According to Freddie Mac
, foreign investors are the third largest single holder of agency mortgage-backed securities. Richard Dorfman, head of the Securities Industry Financial Markets Association
securitization group, said these investors, especially central foreign banks, hold vast sums of U.S. dollars, which must be invested in a low-risk, high-quality debt, and they must be able to trade securities on a large scale and on short notice.
"Therefore, foreign investors hold large sums of very liquid, low risk agency MBS and debt especially Ginnie Mae
MBS," Dorfman explained. "We note, however, foreign agency MBS investments dwarf foreign non-agency investments, as many foreign investors simply will not invest in products with credit risk."
Lawmakers are considering how to structure the future housing finance system. In a white paper released in February, the Obama administration proposed
three different paths, each including the wind down of Fannie Mae
and Freddie Mac. However, the future plans could range between a full-scale public backing of home loans, a completely private one, or some hybrid of the two extremes with the government backing the securities and not the individual institutions.
Secretary Timothy Geithner told
another congressional committee last week that the administration would be submitting a plan in the near future. Lawmakers in either chamber have yet to introduce any legislation on the future housing finance system beyond some stalled reforms of Fannie and Freddie themselves.

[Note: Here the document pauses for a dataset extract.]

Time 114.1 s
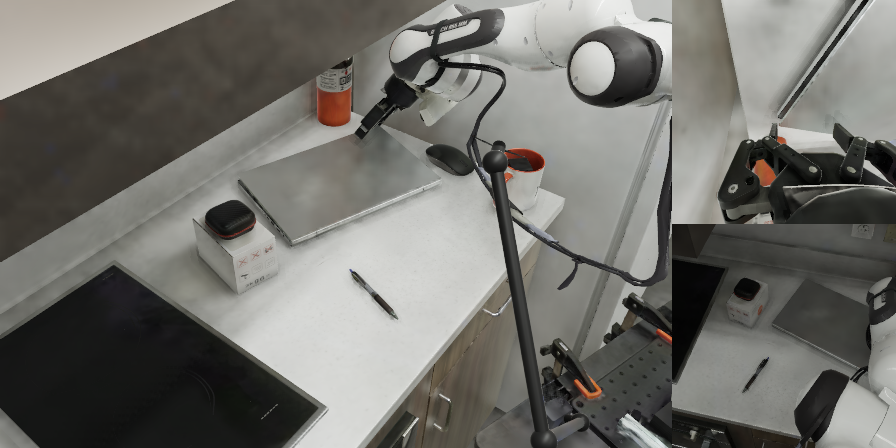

Michael Farrell, CEO of the real estate investment trust Annaly Capital Management (NLY)
, which has been investing heavily in agency MBS since the crisis, told the House subcommittee Thursday the private market would unable to fill the gap should the government-sponsored enterprises are removed.
"Many, if not most, investors in agency MBS won't invest in private-label MBS at any price or only in reduced amounts because of their need for liquidity or the restrictions of their investment guidelines," Farrell said.
He cited Credit Suisse
analysts, who recently estimated the U.S. housing market would lose between $3 trillion and $4 trillion in funding both domestically and globally if agency MBS was replaced by products such as Alt-A mortgages or other credit sensitive instruments.
"I believe that a housing finance system that does not include the homogeneity and liquidity made possible by government involvement will be smaller and more expensive, with potentially negative consequences for home prices and homeowner flexibility," Farrell said.